For many of us, Terryland Park was the nearest we got to the San Siro back in the 1970s and 1980s. It was the most senior level of soccer we could get to see without getting on a plane to do so, and that was unheard of in those days.
It was my brother who took me along from Mayo to see Galway Rovers in that famous game against Harps. With the pitch aligned differently and the cold chill coming in off the Corrib, the unsheltered ground was a killer on a chilly day in the time before summer soccer. I remember being amazed by the quality and lushness of the pitch. I remember Johnny Herrick scoring a screamer from out near the wing, Philip Fay terrorising fullbacks, Miko Nolan terrorising everyone, Kevin Cassidy looking more like Mario Kempes than Mario Kempes did, Carl Humphries scoring a top corner penalty against Thurles Town in a league cup semi...Chick, Ricky, Jumbo, Donie, Jimmy Nolan, Gerry Mullin who was in college with me at the time, Johnny Mannion, Noel Mernagh, Buck..the list goes on. So much history, so much to be proud of, so many thrills to experience.

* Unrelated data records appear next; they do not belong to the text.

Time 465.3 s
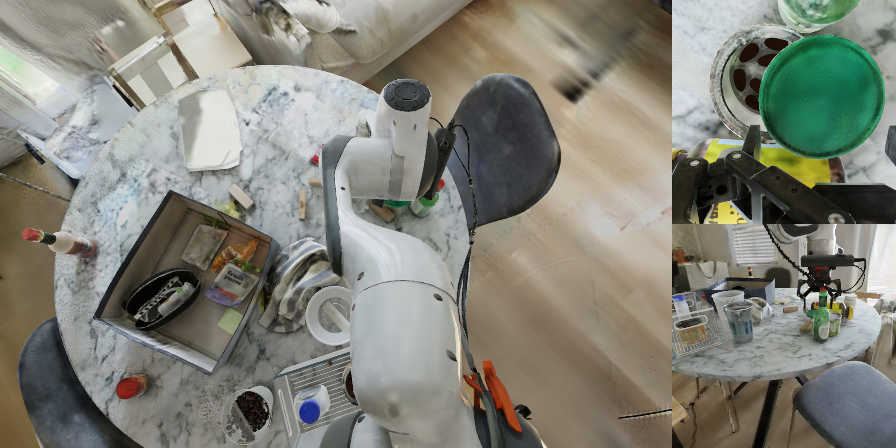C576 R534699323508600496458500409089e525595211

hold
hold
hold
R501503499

And they have stayed with me to this day. I wrote here a few years ago that there was a certain sort of Galwayness apparent in Terryland on a Friday night. Terryland was a place where you would meet the relics of auld decency in Galway...the odd councillor...the odd model...the odd future president. Movers, shakers, chancers and more. And with the Tiger era came a stadium to be proud of. When it was lit up on a Friday night, it looked mighty fine. Oh Terryland and all those games..All those Bovrils..
I remember it as if it was yesterday, but alas it was not yesterday. Yesterday, the club’s supporters were absorbing the realisation that they would not be following their team in Terryland Park this coming season. GUST had performed valiantly to keep the dream of getting a licence alive, but for a variety of reasons which are probably too lengthy, contentious and possibly libellous to be aired on this page, it has not happened. GUST are to stick to their guns and try to develop an application for next year 2013.
However, the upshot of the weeks of turmoil is that Salthill Devon’s League of Ireland team will be rebranded as SD Galway FC (Ouch I can imagine the STD jokes already ) and play its League of Ireland fixtures at Terryland Park for the upcoming season. This will be confirmed this morning by FAI President John Delaney. The matter of jersey colour, branding, etc will become apparent in the coming weeks. On our sports pages, Delaney tells Cian O’Connell that GUST still has a role to play in the saga.
For GUST fans, there is disappointment and frustration at what has happened, for the FAI, there is something approaching a situation where the city and county has one decent team rather than three that will not be challenging for promotion back to the Premier Division. For SD, there is the chance to get a fanbase. If Mervue got aboard would the team be S&M Galway? They’d get great crowds in Race Week.
To outsiders, Galway looks like a city that has two well organised community clubs which have done everything the right way and then there is the club with the history which has had a chequered administrative history, but which has something approaching a fan base. How the three will marry is anyone’s guess? It promises to be an interesting season ahead.